Data for May and June suggest that the rebate payments provided by the Economic Stimulus Act of 2008 may not yet have provided much of a boost to consumption. The increase in personal saving in May and June approximately matched the size of the rebate checks in those months.For those keeping score: that appears roughly consistent with the permanent income hypothesis, or perhaps Ricardian equivalence, but not the Keynesian consumption function. One caveat: as Shapiro and Slemrod note, we can't assume savings rates would have remained constant. Or, well, economists can assume whatever we want of course, but its not necessarily correct - negative shocks to household wealth (housing market) and expected future income (sluggish economy), if unanticipated, would have led people to save more. So the stimulus "worked" to the extent consumption spending was higher than it otherwise would have been, and to the extent this had a multiplier effect. Therefore, we need a structural model to estimate the counter-factual (i.e., the Lucas critique applies). In any case, as Shapiro and Slemrod note (and some argued at the time), one way to make sure the money is spent is for the government to spend it directly.Here are the official numbers from the Bureau of Economic Analysis. Personal saving was $45.6 billion in May, compared to $48.1 billion in stimulus payments in May. Personal saving in June was $23.0 billion, compared to $27.9 stimulus payments in June. In stark contrast, personal saving averaged only $2.9 billion per month during the first four months of the year.
The personal saving rate tells the same story. After running under 0.5% during the first four months of 2008, it jumped to 4.9% in May and 2.5% in June. The change in the personal saving rate corresponds closely to the size of the rebate as a percentage of disposable income. The figure shows how most of the rebate payments appear to have gone straight into saving.

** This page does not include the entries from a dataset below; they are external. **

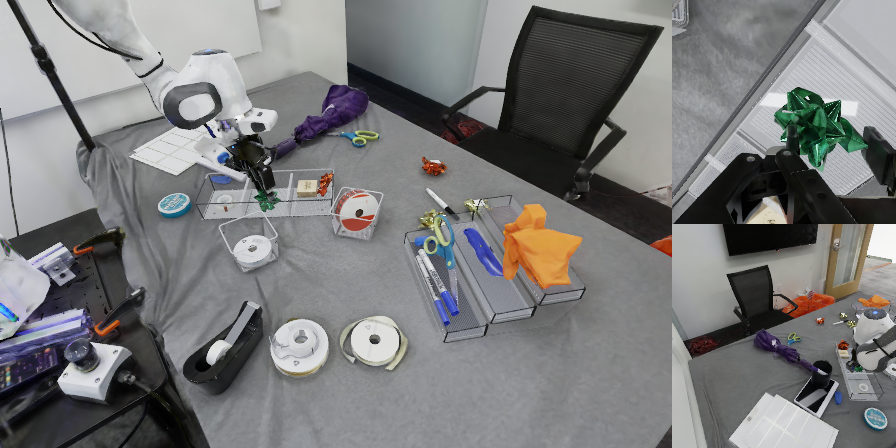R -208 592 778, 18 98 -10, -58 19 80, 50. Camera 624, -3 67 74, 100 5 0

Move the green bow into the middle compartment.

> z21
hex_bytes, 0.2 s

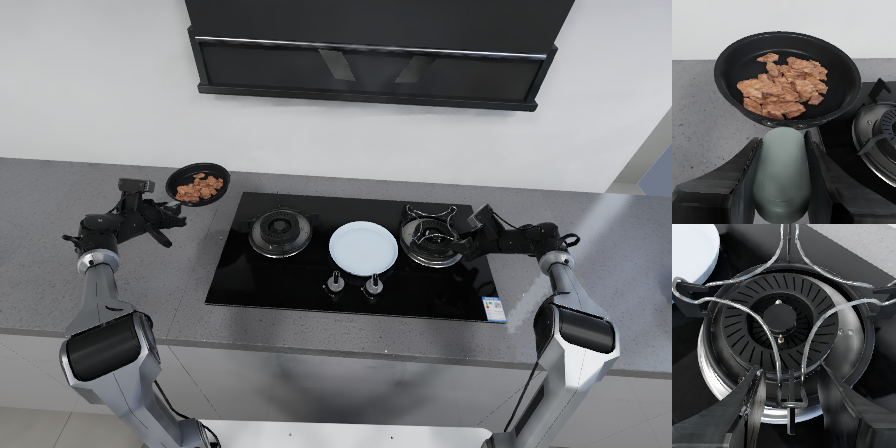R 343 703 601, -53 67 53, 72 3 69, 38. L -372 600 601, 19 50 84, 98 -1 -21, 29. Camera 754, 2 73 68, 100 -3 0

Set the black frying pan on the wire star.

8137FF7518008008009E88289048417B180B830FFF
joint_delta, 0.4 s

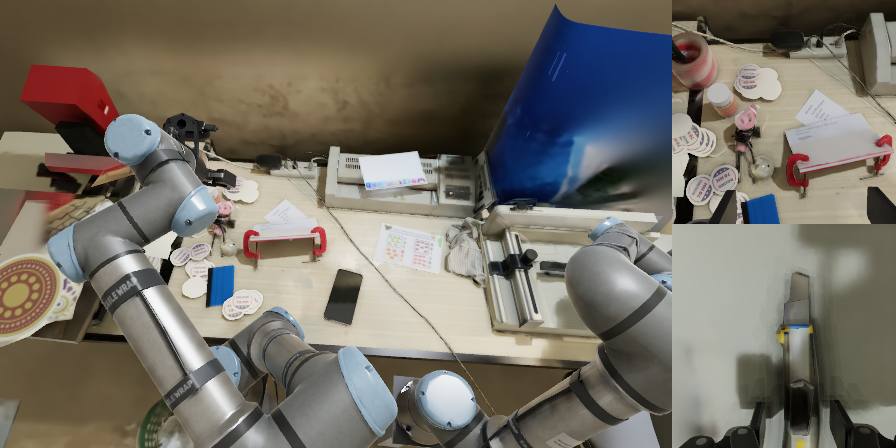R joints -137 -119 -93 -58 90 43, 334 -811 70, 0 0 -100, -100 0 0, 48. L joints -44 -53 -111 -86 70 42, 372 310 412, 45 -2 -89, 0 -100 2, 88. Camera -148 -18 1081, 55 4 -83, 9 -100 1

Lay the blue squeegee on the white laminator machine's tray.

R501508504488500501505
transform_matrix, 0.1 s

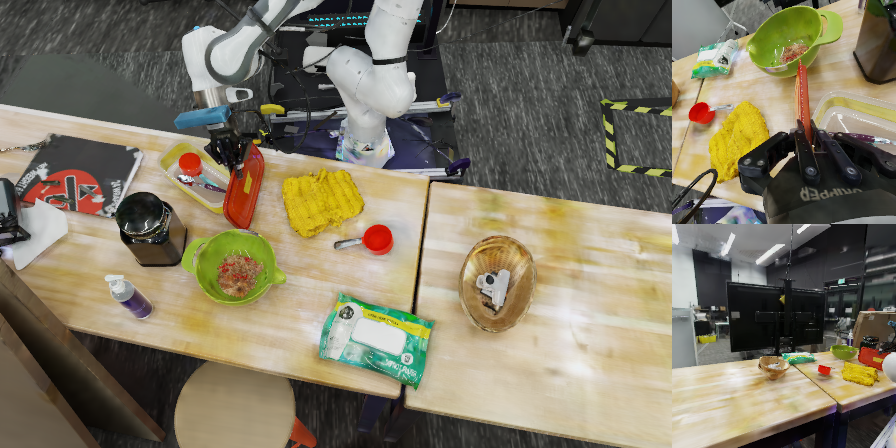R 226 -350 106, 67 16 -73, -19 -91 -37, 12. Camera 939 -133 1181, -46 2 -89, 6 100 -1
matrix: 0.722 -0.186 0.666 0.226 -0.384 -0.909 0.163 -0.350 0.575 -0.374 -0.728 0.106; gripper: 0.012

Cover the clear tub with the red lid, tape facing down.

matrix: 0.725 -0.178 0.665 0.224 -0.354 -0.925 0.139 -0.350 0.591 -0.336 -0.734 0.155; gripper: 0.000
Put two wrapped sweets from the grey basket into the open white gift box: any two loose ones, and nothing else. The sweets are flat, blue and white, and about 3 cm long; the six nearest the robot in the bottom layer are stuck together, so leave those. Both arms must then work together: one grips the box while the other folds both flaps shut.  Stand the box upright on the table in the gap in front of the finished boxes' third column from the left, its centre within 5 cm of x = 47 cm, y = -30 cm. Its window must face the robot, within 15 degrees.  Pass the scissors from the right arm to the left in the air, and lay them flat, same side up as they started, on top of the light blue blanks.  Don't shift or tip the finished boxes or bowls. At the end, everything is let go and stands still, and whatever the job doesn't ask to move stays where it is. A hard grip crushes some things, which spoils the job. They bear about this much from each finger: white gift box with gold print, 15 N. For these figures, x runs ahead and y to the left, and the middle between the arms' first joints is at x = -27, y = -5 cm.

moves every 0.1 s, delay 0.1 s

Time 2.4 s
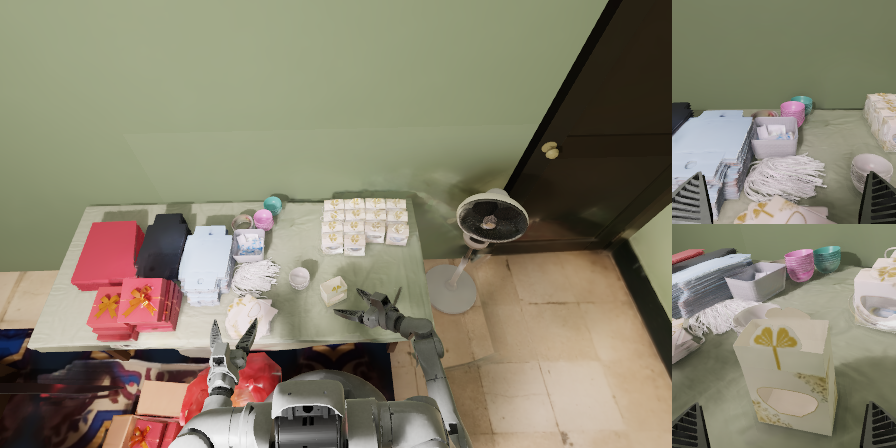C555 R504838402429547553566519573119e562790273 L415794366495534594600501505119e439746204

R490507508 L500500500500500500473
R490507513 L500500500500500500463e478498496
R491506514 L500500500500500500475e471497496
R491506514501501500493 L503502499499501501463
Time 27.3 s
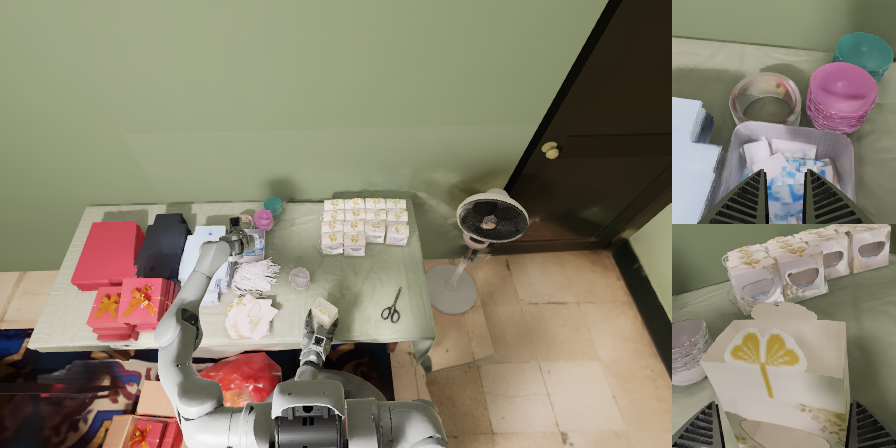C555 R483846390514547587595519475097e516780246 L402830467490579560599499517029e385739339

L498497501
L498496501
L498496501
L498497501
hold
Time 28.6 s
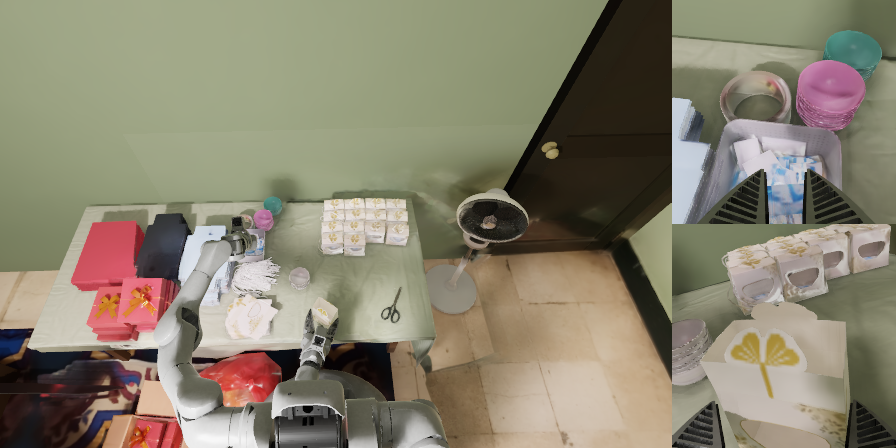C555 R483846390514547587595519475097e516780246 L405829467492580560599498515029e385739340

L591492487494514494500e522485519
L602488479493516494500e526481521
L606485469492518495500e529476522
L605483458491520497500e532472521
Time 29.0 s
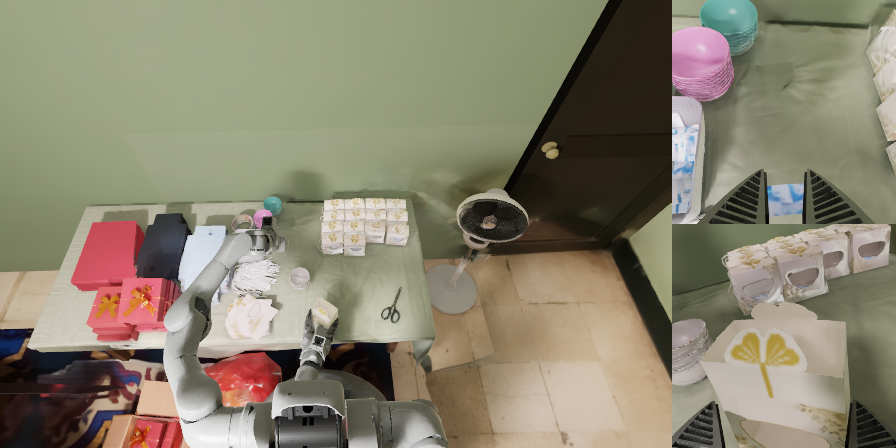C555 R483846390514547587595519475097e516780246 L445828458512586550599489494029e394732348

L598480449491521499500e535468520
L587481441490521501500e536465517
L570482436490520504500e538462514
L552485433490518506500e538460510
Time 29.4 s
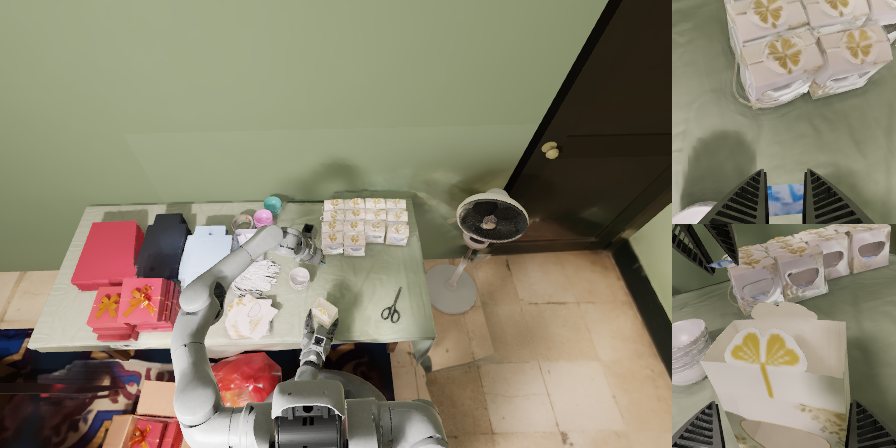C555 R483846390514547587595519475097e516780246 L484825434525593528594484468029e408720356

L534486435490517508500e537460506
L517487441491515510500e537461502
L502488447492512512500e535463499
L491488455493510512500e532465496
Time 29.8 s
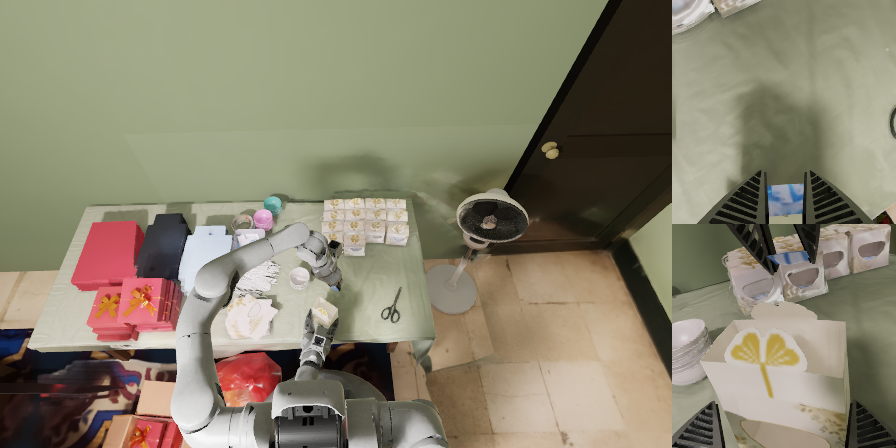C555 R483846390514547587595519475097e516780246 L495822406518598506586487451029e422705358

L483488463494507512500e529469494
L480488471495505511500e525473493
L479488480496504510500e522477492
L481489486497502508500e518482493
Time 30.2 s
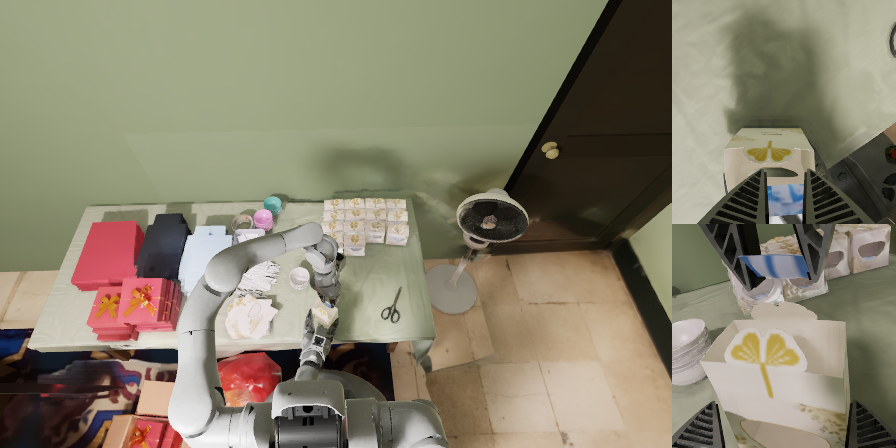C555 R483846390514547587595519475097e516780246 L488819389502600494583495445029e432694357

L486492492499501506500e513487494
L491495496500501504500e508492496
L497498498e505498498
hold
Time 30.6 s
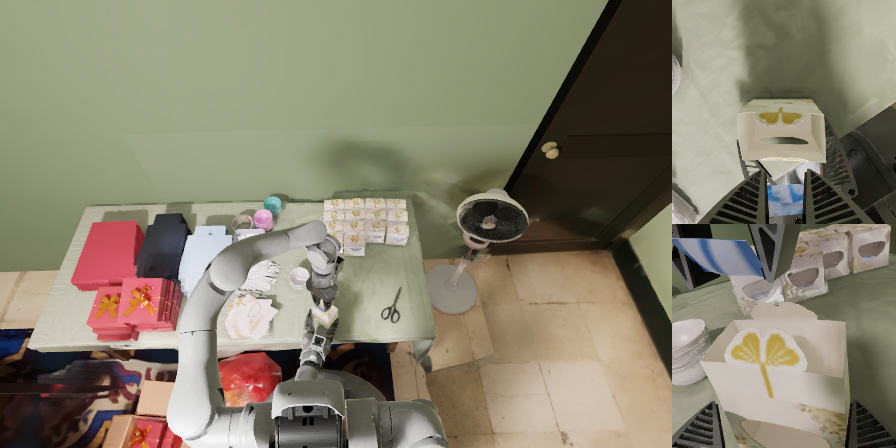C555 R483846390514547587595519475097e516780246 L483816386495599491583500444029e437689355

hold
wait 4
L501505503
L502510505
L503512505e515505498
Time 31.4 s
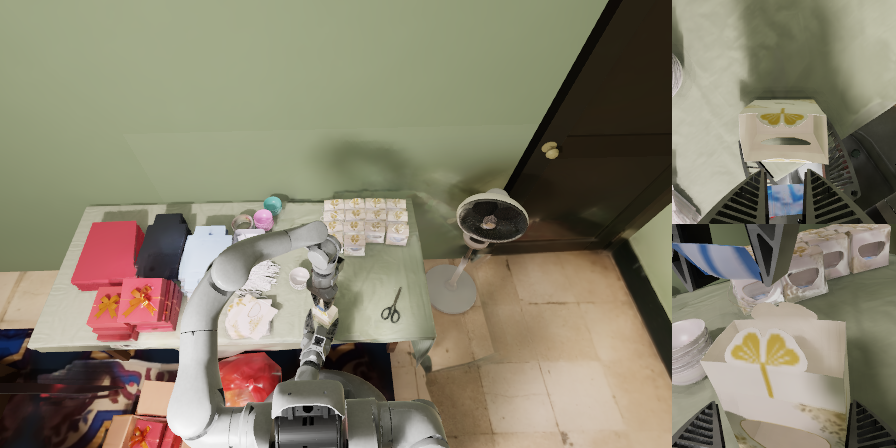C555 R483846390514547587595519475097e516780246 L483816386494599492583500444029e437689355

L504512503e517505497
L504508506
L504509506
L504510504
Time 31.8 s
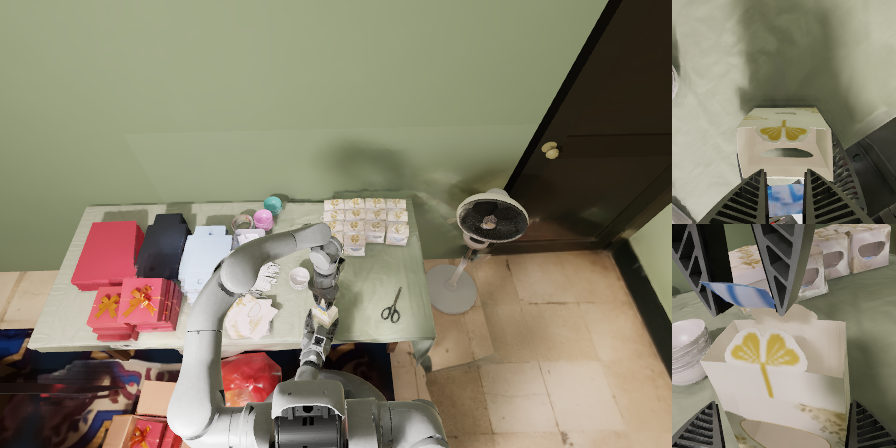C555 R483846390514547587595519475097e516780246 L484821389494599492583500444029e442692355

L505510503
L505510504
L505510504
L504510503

The fact that personal saving jumped by nearly as much as the increase in stimulus payments suggests that most of the rebate checks were saved, at least temporarily, but does not establish it definitively because we cannot be sure what the level of personal consumption expenditures would have been without the rebate checks. If personal consumption expenditures would have collapsed absent the stimulus payments while personal disposable income would have held steady, then the personal saving rate would have spiked up in May and June in any event, and its sharp rise when the rebates arrived does not then indicate that most of the rebate payments were saved.
That most of the rebate checks were saved is, though, consistent with the results we find using the University of Michigan Survey of Consumers. When consumers were asked whether their stimulus check would lead them to “mostly spend, mostly save, or mostly pay down debt,” only 18% answered that it would lead them to mostly spend more.
Andrew Samwick notes:
So, in the cold light of day, what happened with the rebates was that the government issued more debt than it would otherwise have issued, and consumers now hold less debt than they otherwise would have. That looks like a shifting of liabilities from individual balance sheets to the government balance sheet. In other words, it was a bailout of consumer debt.Of course, our government's liabilities are our liabilities, but they carry a lower rate of interest than household debt, so we are saving on interest and since we are net borrowers from the rest of the world, that does represent a net national saving, rather than just a redistribution (its sort of like one of those "loan consolidations" where you combine your bills into "one low monthly payment"). There is a redistributional impact, though, to the extent that the future tax code is progressive, a larger share of debt will be paid by higher-income households.
In the Journal a few days ago, Martin Feldstein opined that the policy (which he had supported) was a flop. That generated a number of responses, nicely rounded up and added to by Mark Thoma.